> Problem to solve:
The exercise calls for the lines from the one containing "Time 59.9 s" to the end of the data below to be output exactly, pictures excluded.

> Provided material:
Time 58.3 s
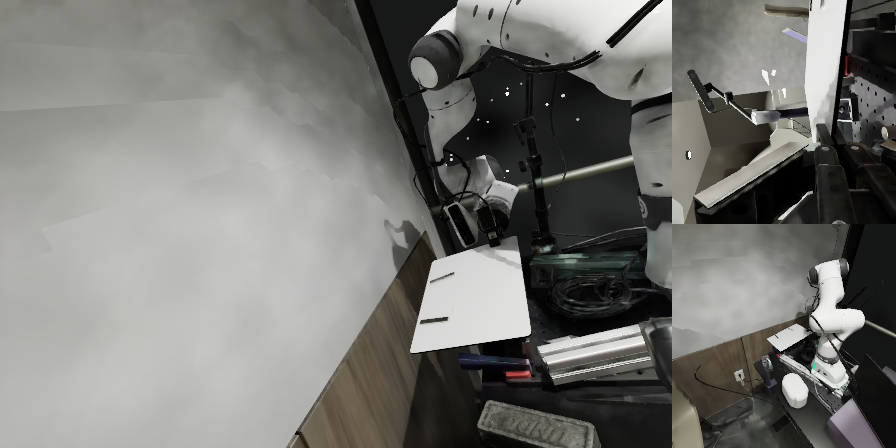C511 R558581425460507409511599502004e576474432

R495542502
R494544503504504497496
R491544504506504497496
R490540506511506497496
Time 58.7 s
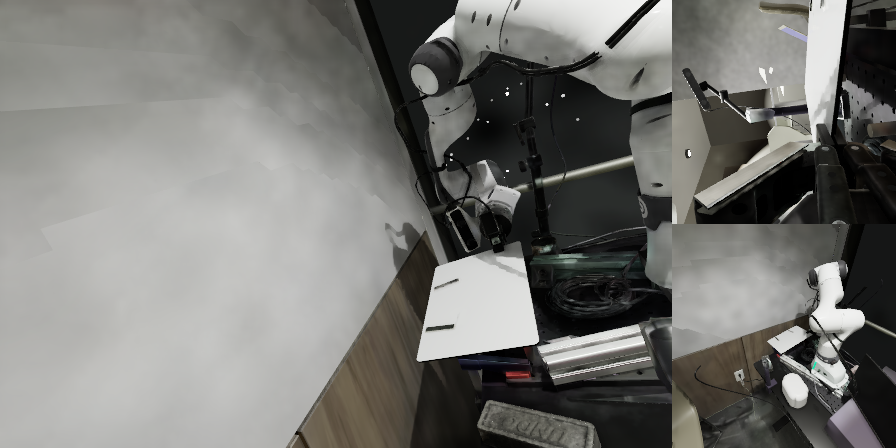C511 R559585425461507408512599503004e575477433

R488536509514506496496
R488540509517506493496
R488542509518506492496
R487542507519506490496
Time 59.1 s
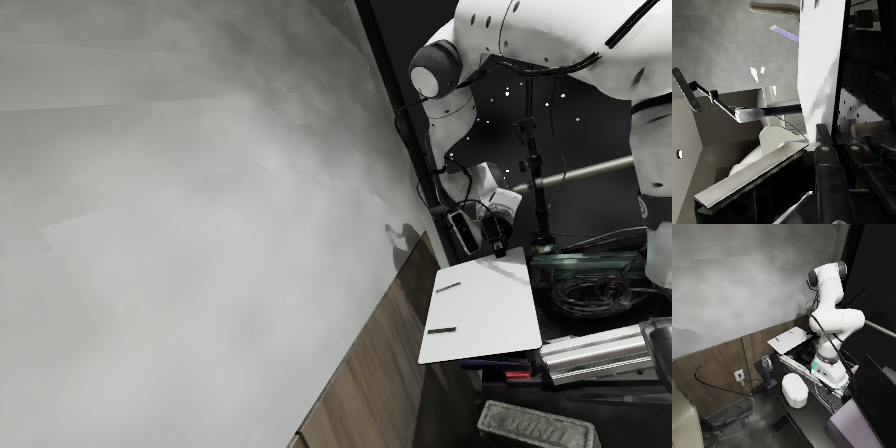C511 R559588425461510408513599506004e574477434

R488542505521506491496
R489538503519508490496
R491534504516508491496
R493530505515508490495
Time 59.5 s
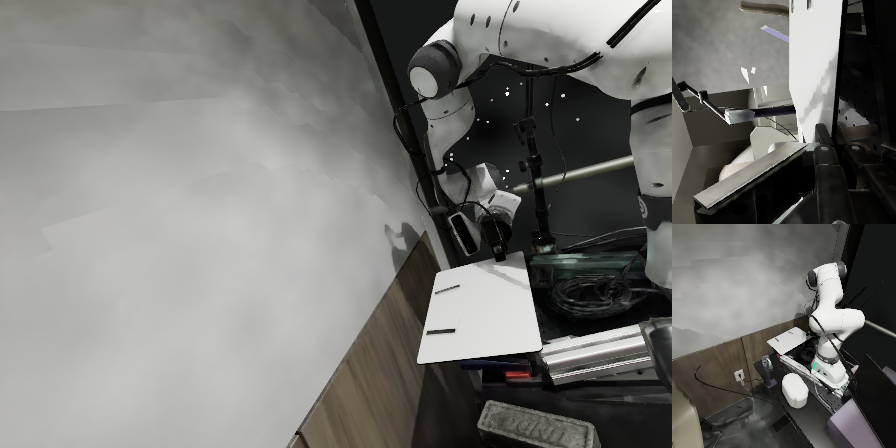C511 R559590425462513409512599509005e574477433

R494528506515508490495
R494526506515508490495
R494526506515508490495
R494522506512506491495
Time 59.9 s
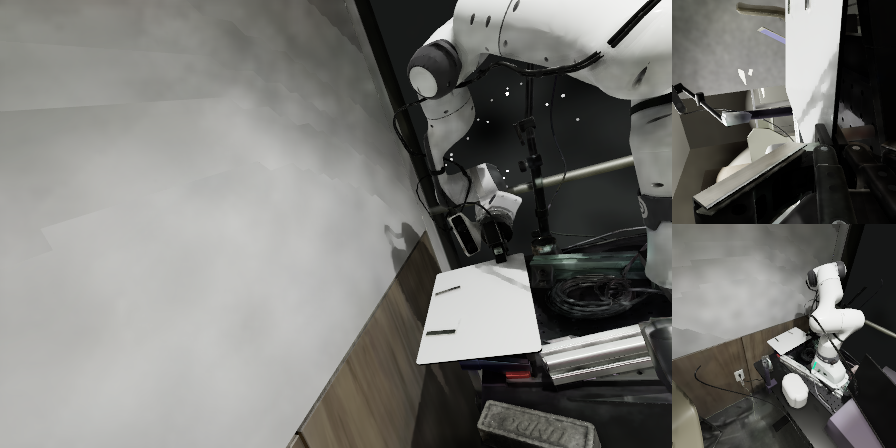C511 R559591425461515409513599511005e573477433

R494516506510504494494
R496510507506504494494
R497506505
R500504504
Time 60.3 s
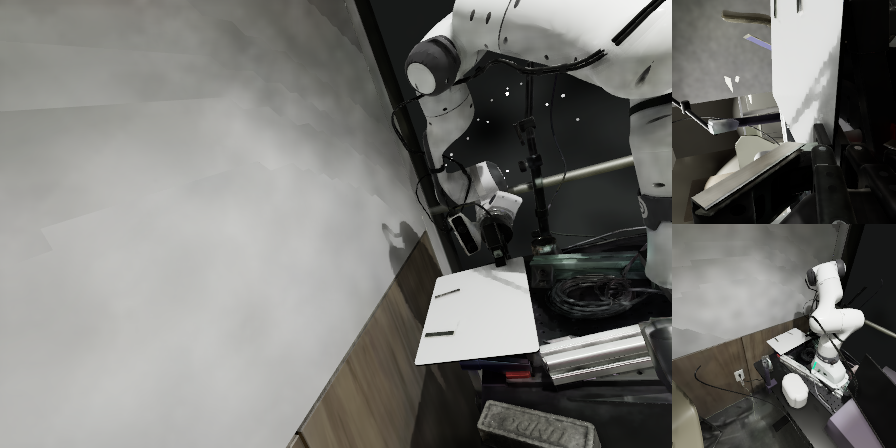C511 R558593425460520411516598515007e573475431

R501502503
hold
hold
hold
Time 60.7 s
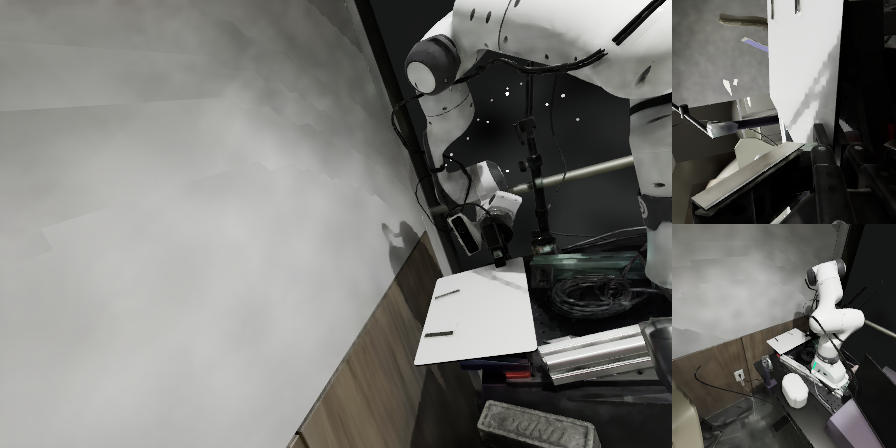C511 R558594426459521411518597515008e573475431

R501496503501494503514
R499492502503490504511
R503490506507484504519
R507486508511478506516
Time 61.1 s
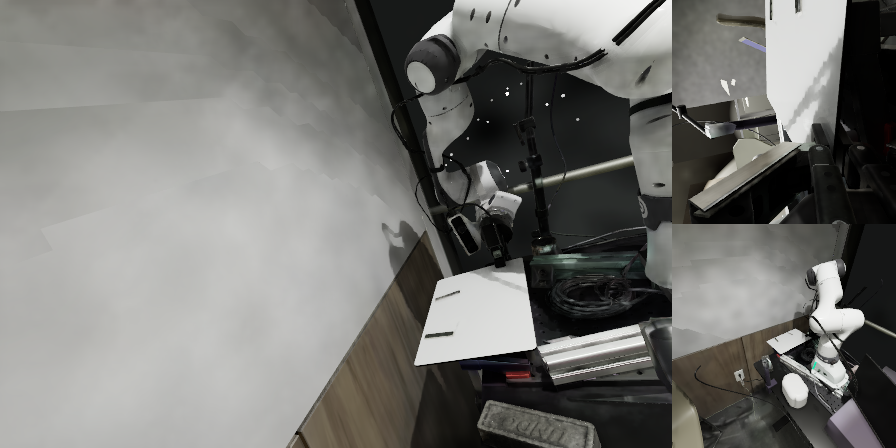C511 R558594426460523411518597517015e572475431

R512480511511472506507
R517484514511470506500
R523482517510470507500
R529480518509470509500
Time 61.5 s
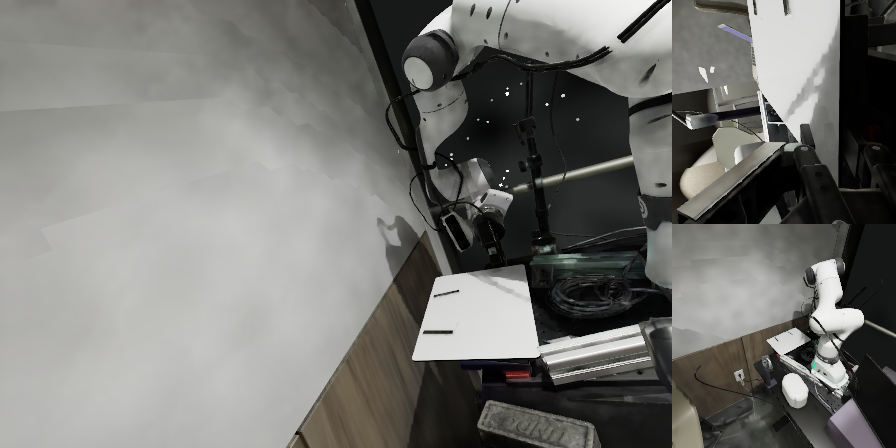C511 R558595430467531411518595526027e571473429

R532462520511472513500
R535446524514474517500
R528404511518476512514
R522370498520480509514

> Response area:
Time 59.9 s
C511 R559591425461515409513599511005e573477433

R494516506510504494494
R496510507506504494494
R497506505
R500504504
Time 60.3 s
C511 R558593425460520411516598515007e573475431

R501502503
hold
hold
hold
Time 60.7 s
C511 R558594426459521411518597515008e573475431

R501496503501494503514
R499492502503490504511
R503490506507484504519
R507486508511478506516
Time 61.1 s
C511 R558594426460523411518597517015e572475431

R512480511511472506507
R517484514511470506500
R523482517510470507500
R529480518509470509500
Time 61.5 s
C511 R558595430467531411518595526027e571473429

R532462520511472513500
R535446524514474517500
R528404511518476512514
R522370498520480509514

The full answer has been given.